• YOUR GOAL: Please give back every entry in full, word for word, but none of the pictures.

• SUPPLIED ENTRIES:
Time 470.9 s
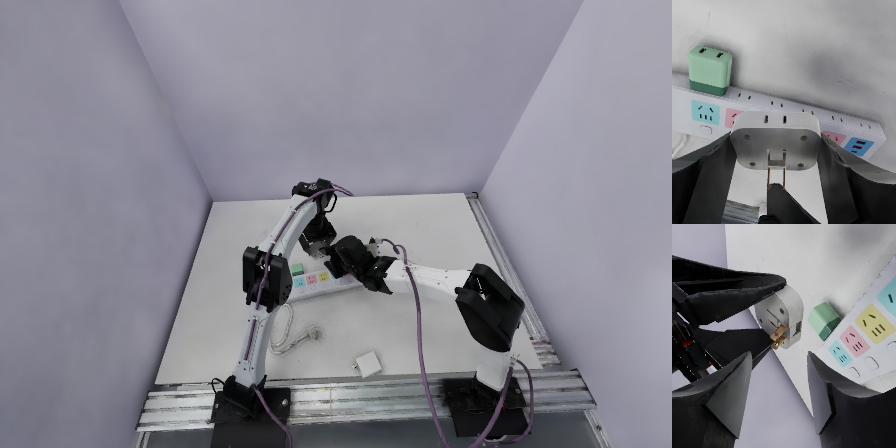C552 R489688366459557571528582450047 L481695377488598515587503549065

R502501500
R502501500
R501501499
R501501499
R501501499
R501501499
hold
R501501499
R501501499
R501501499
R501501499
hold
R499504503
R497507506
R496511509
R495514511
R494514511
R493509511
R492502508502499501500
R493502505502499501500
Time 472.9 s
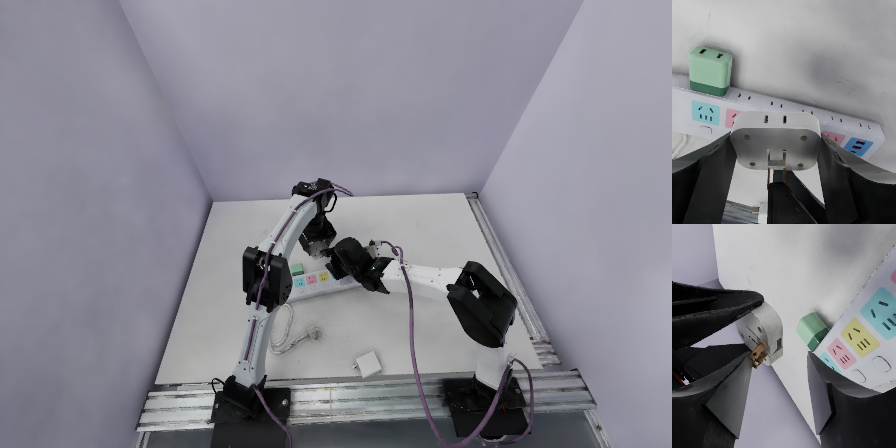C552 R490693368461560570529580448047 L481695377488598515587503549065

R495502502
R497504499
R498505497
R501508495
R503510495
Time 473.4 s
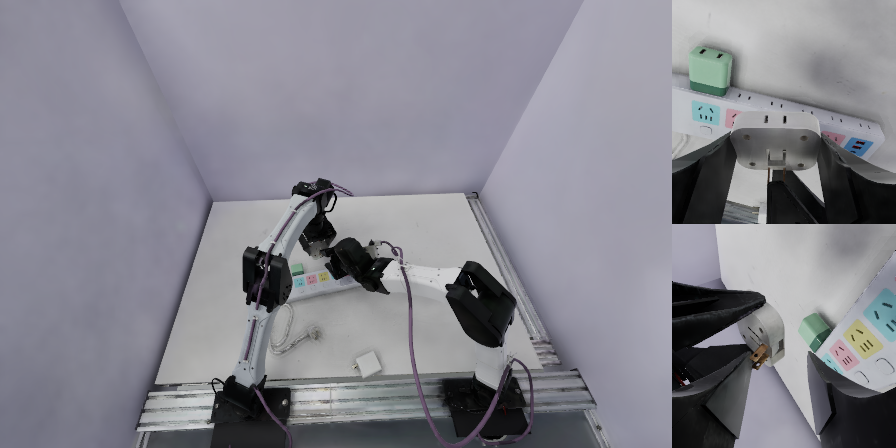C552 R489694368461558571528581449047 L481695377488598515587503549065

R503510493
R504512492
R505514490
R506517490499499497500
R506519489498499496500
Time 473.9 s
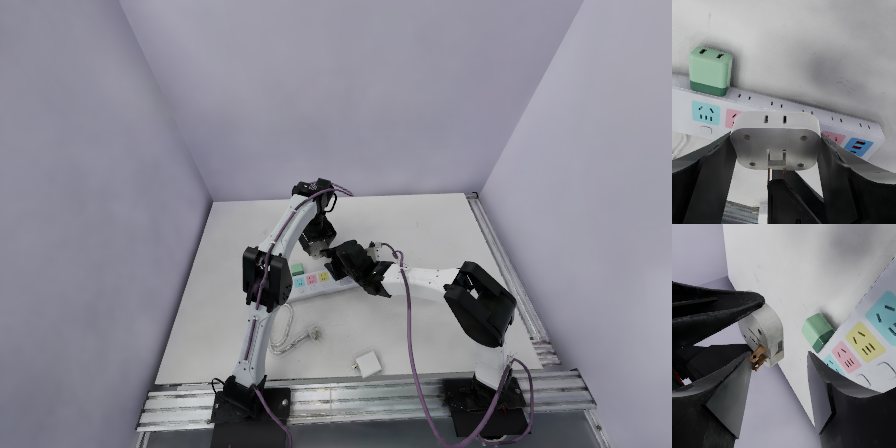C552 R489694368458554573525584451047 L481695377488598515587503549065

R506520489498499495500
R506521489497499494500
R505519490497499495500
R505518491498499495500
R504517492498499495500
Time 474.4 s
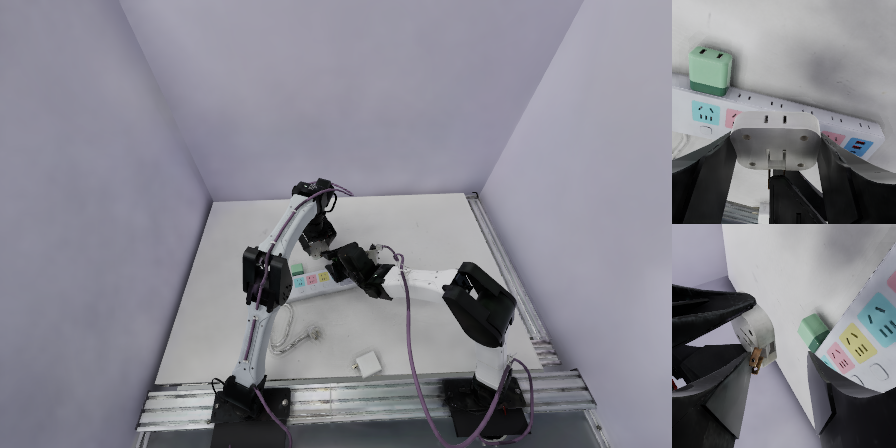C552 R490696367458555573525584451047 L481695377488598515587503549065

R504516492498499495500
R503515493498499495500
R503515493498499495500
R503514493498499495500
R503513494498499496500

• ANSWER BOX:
Time 470.9 s
C552 R489688366459557571528582450047 L481695377488598515587503549065

R502501500
R502501500
R501501499
R501501499
R501501499
R501501499
hold
R501501499
R501501499
R501501499
R501501499
hold
R499504503
R497507506
R496511509
R495514511
R494514511
R493509511
R492502508502499501500
R493502505502499501500
Time 472.9 s
C552 R490693368461560570529580448047 L481695377488598515587503549065

R495502502
R497504499
R498505497
R501508495
R503510495
Time 473.4 s
C552 R489694368461558571528581449047 L481695377488598515587503549065

R503510493
R504512492
R505514490
R506517490499499497500
R506519489498499496500
Time 473.9 s
C552 R489694368458554573525584451047 L481695377488598515587503549065

R506520489498499495500
R506521489497499494500
R505519490497499495500
R505518491498499495500
R504517492498499495500
Time 474.4 s
C552 R490696367458555573525584451047 L481695377488598515587503549065

R504516492498499495500
R503515493498499495500
R503515493498499495500
R503514493498499495500
R503513494498499496500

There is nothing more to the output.